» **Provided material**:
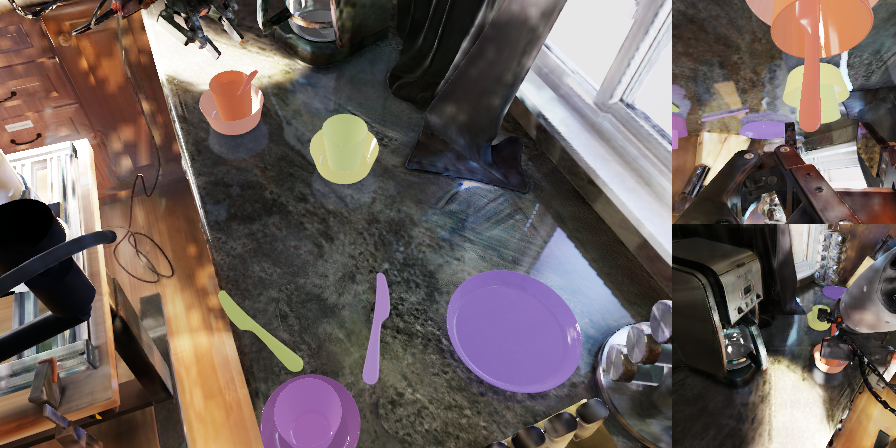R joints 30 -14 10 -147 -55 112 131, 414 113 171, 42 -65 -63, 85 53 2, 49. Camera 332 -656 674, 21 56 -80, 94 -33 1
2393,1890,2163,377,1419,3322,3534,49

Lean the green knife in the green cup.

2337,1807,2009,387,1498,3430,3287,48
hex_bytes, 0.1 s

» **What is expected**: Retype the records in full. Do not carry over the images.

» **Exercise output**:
R joints 30 -14 10 -147 -55 112 131, 414 113 171, 42 -65 -63, 85 53 2, 49. Camera 332 -656 674, 21 56 -80, 94 -33 1
2393,1890,2163,377,1419,3322,3534,49

Lean the green knife in the green cup.

2337,1807,2009,387,1498,3430,3287,48
hex_bytes, 0.1 s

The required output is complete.